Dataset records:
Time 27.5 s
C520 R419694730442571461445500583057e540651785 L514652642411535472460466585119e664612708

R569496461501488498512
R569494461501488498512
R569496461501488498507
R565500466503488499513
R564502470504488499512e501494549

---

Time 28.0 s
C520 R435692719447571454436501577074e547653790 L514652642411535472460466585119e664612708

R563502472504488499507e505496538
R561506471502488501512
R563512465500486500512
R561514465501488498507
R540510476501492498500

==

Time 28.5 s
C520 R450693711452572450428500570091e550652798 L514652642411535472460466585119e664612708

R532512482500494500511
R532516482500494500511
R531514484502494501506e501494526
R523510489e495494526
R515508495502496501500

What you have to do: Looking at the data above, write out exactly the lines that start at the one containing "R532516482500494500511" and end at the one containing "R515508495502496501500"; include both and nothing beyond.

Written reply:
R532516482500494500511
R531514484502494501506e501494526
R523510489e495494526
R515508495502496501500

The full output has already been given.